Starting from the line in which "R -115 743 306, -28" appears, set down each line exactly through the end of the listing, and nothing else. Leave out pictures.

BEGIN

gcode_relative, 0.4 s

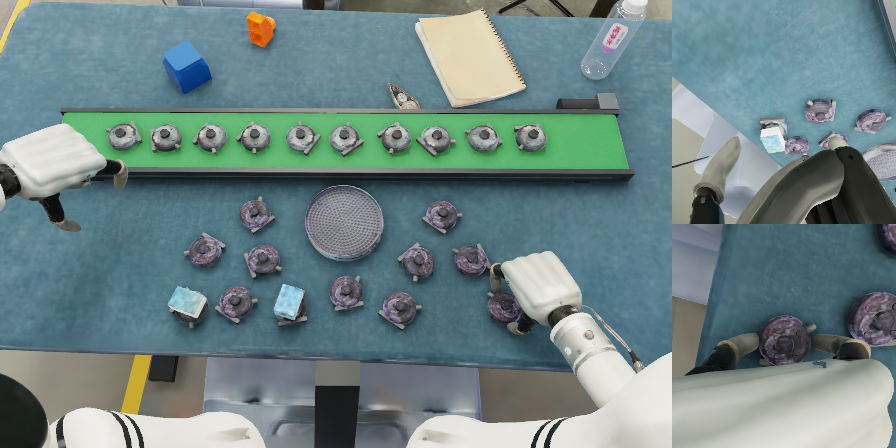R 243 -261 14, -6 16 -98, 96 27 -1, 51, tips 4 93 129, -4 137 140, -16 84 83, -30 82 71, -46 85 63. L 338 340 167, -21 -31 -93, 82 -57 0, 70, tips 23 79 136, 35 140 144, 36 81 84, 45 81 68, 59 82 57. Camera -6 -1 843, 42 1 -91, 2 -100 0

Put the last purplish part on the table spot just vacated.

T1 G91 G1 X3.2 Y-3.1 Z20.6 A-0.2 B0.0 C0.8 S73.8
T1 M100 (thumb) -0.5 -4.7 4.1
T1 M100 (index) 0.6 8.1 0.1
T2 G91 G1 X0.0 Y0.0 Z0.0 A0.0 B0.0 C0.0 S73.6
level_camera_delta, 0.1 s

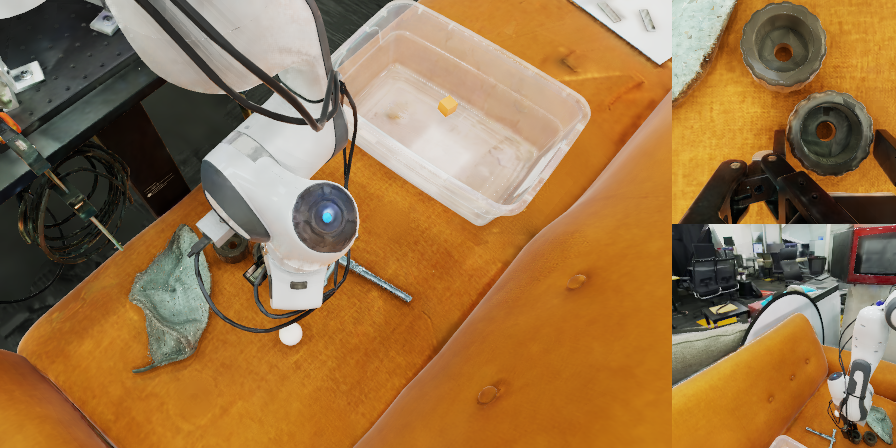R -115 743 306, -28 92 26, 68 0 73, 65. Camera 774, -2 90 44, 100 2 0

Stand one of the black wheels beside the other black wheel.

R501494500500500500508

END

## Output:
R -115 743 306, -28 92 26, 68 0 73, 65. Camera 774, -2 90 44, 100 2 0

Stand one of the black wheels beside the other black wheel.

R501494500500500500508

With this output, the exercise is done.